RICHARD HOOKER (1554-1600) é conhecido como o grande defensor do estabelecimento elizabetano da Igreja da Inglaterra. Sua obra Das Leis da Política Eclesiástica oferece uma apologia detalhada das ordens de Elizabeth sobre a Igreja. Poucos leitores, gostem ou não gostem dessa apologia, viram Hooker como importante para a interpretação bíblica. De fato, ele tem muito a nos ensinar.

Hooker abordou os argumentos dos oponentes do que viria a ser chamado de Partido Puritano. Apesar de seu claro protestantismo, a Igreja Elizabetana continuou a ter bispos e uma ordem hierárquica. Os puritanos queriam substituir isso por um sistema presbiteriano, como o que prevalecia na Escócia. Representantes notáveis da tendência puritana foram Thomas Cartwright (1535-1603), e o próprio assistente de Hooker (Reader) na Igreja do Templo, Walter Travers (1548-1635).

Eles sustentavam que um sistema presbiteriano de governo da igreja era mandatado pelas escrituras. Hooker, portanto, não tinha apenas que argumentar a partir de princípios filosóficos, mas também tomar uma posição sobre como ler a Bíblia.

Os argumentos de Hooker e os de seus oponentes não eram simétricos. Os puritanos afirmavam que uma ordem presbiteriana era diretamente comandada nas escrituras; Hooker argumentou que o episcopado não era um mandamento das Escrituras, mas era aceitável, bom e apropriado. Ele não criticou outras igrejas por ter uma organização presbiteriana; ele simplesmente negou que fosse o único sistema em consonância com o Novo Testamento.

De acordo com os trinta e nove artigos de religião (1563), Hooker afirmou – em completo acordo com os puritanos – que “a Sagrada Escritura contém todas as coisas necessárias à salvação: assim tudo o que não for lido nela, nem possa ser provado por ela não pode ser exigido de qualquer homem, que se acredite como um artigo da Fé, ou seja considerado necessário ou requisito para a salvação”. Este é obviamente um princípio protestante: nada pode ser considerado essencial ao cristianismo, exceto com a autorização da estritura.

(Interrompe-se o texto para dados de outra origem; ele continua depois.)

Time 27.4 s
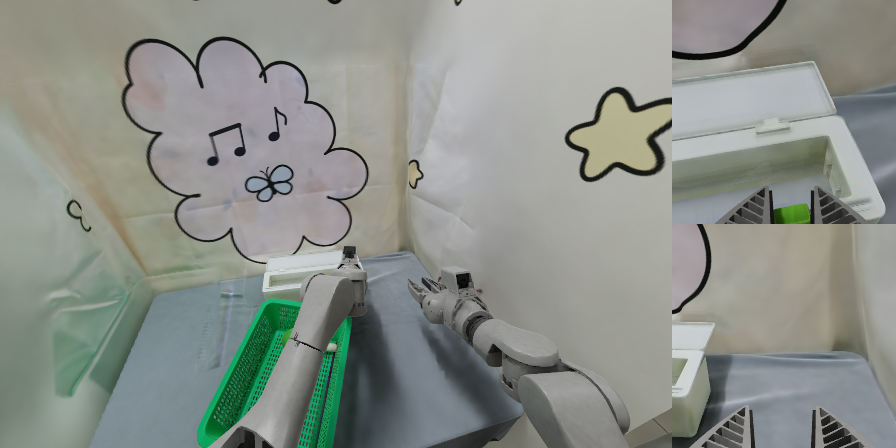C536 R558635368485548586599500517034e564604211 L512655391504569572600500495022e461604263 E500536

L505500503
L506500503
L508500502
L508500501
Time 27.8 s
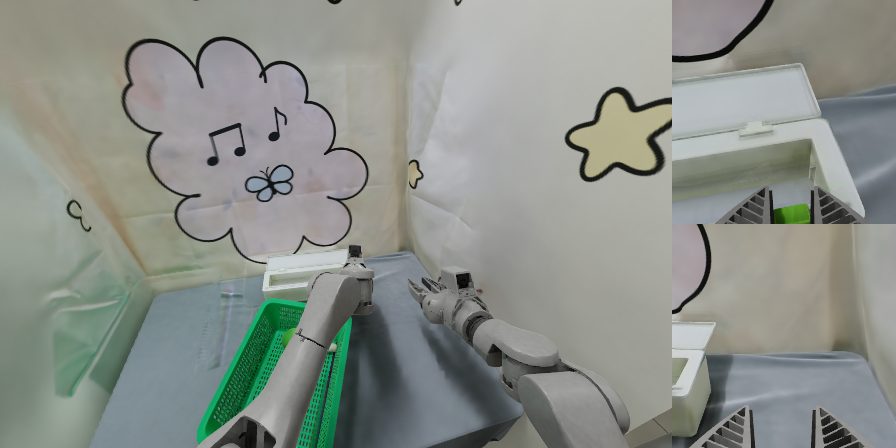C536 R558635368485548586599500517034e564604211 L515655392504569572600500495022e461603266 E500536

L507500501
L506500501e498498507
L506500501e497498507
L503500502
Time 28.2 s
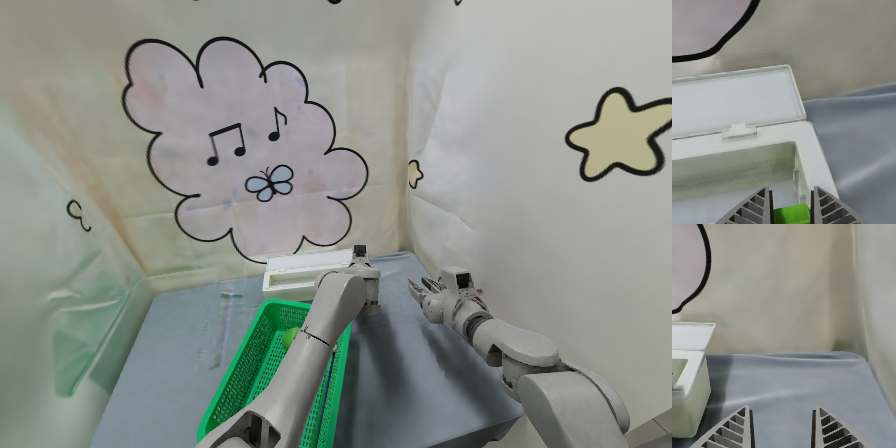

Às vezes, porém, dois corolários adicionais, mas injustificados, foram extraídos desse princípio das escrituras.

Primeiro, a crença de que apenas o que é ordenado pelas escrituras é obrigatório pode facilmente levar os crentes a pensarem que nada pode ser feito na Igreja, a menos que as Escrituras exijam – uma posição sutilmente desigual e muito “mais dura”.

Esse desejo de derivar tudo da Bíblia leva a uma distorção da própria Bíblia. Nem todo costume humano, mesmo na Igreja, argumentou Hooker, precisa de uma autorização explícita das escrituras: “Aquilo que eles levaram para um oráculo, sendo peneirado, foi repelido. É o que está de acordo com a Palavra de Deus, mesmo que exista uma má interpretação do sentido, ou por falsificação das palavras, intencionalmente para tentar que qualquer coisa possa parecer divina, mesmo não sendo, ou qualquer coisa que não pareça ser, fosse claramente forçada até falsamente parecer ter uma; esta injuria oferecida aos homens, é mais dignamente considerada hedionda”.

“Que ponto eu gostaria que eles observassem melhor, como que percebessem que nada é mais familiar do que pleitear essas causas [isto é, estabelecer costumes na Igreja], a Lei de Deus, a Palavra do Senhor; que, não obstante, quando chegam a alegar o que a Palavra e a Lei significam, sua prática ordinária e comum é citar os discursos em alguma narração histórica e exortá-los como se estivessem escritos na forma mais exata da Lei.

“O que é acrescentar à Lei de Deus, se isto não for feito? Quando aquilo que a Palavra de Deus apenas nos entrega historicamente, nós construímos sem qualquer autorização, como se fosse legalmente expresso, e assim exigimos mais do que podemos provar que [efetivamente] se pretendia; [agindo assim] Não acrescentamos às leis de Deus fazendo-as parecer, em número, mais do que são? (Leis III.5)”.

“Discursos sobre uma ou outras narrações históricas” soam como uma maneira chocante de descrever uma seção da Bíblia, e certamente ofenderão os leitores de Hooker mais inclinados ao puritanismo. [Ele] estabelece, no entanto, a importância central na interpretação da Bíblia de não ler na contramão da intenção do texto. Leis não podem ser derivadas dos discursos ocasionais de personagens da história bíblica.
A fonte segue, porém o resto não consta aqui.